No antigo blog Filosofando eu comecei um trabalho que pretendo terminar. Colecionar num único livro a vida de mulheres que representaram um papel importante na História do mundo.

O texto a seguir já foi publicado no Filosofando mas quero dar continuidade ao projeto republicando aqui os primeiros trabalhos.

Já escrevi sobre Eva, Hatchepsut e Débora. Para os que não leram ainda será novidade, quem já leu pode reler novamente e deixar novos comentários. Logo o Filosofando vai sair da rede e o texto só se encontrará aqui.

 Eva

Segundo o judaísmo, o cristianismo e o islamismo, a primeira mulher, criada por Deus, foi Eva. Para o judaísmo e cristianismo a fonte textual que narra a criação do mundo e dos seres humanos é a mesma, o Bareshit hebraico que tem o nome de Gênesis nas Bíblias cristãs narram que no sexto dia da criação Deus resolveu criar o gênero humano, apenas um casal, que deveriam se multiplicar e encher a Terra.

Embora o livro de Gênesis seja tradicionalmente atribuído a Moisés existe um consenso entre os especialistas dos textos bíblicos de que tanto o Gênesis como os outros livros que são atribuídos a Moisés sejam uma coletânea de textos advindos de duas tradições hebraicas distintas. Os especialistas costumam chamar as duas tradições de Javistas e Eloístas. A essas tradições somam-se outras, como a sacerdotal. Esses textos teriam sido incorporados em volumes únicos por volta do reinado de Salomão, ou durante o período pós-exílio da Babilônia, formando o que se chama de Tetrateuco.

Leiam a seguir os textos das duas fontes que narram a criação do homem e da mulher.

Tradição Eloísta/Sacerdotal:

Então disse Deus: “Façamos o homem à nossa imagem, conforme a nossa semelhança.

Criou Deus o homem à sua imagem,

á imagem de Deus o criou;

homem e mulher os criou.

Gênesis 1:26, 27

Tradição Javista:

Então Deus formou o homem do pó da terra e soprou em suas narinas o fôlego da vida, e o homem se tornou um ser vivente.

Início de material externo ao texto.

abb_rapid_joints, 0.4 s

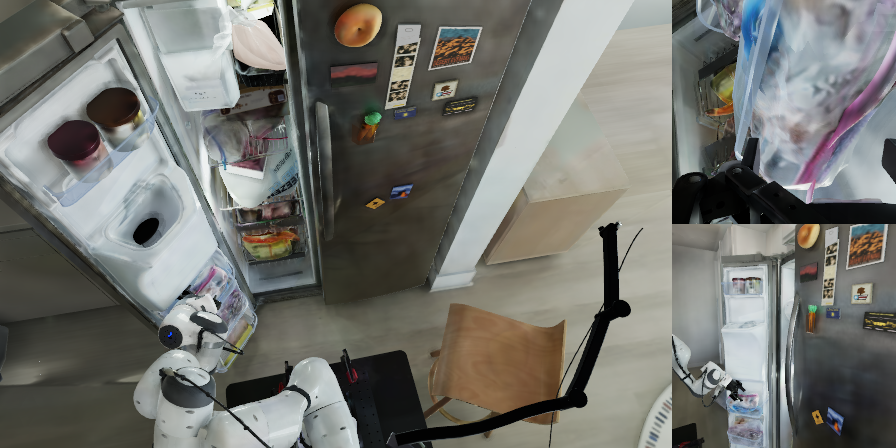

… o Senhor Deus fez o homem cair em profundo sono e, enquanto este dormia, tirou-lhe uma das costelas, fechando o lugar com carne. Com a costela que havia tirado do homem, o Senhor Deus fez uma mulher e a levou até ele. Disse então o homem:

Esta, sim, é osso dos meus ossos

e carne da minha carne!

Ela será chamada mulher,

porque do homem foi tirada.

Gênesis 2:21-23

Existe um forte debate sobre se as duas correntes apresentadas fazem relatos distintos e incompatíveis da criação. Porém, a versão tradicionalmente reconhecida da história de Eva resulta da tentativa de harmonizar os dois relatos. Com isso a história de Eva se desenrola da seguinte forma: no sexto dia Deus cria primeiro o homem e depois o faz cair num sono profundo, tira-lhe uma costela e dela faz a mulher. Nesses relatos a mulher ainda não tem o nome de Eva, o homem a chama de “mulher”, “será chamada mulher, porque do homem foi tirada”, essa exclamação de Adão em forma de poema é um jogo de palavras que correspondem a homem e mulher no hebraico, respectivamente ish e isha.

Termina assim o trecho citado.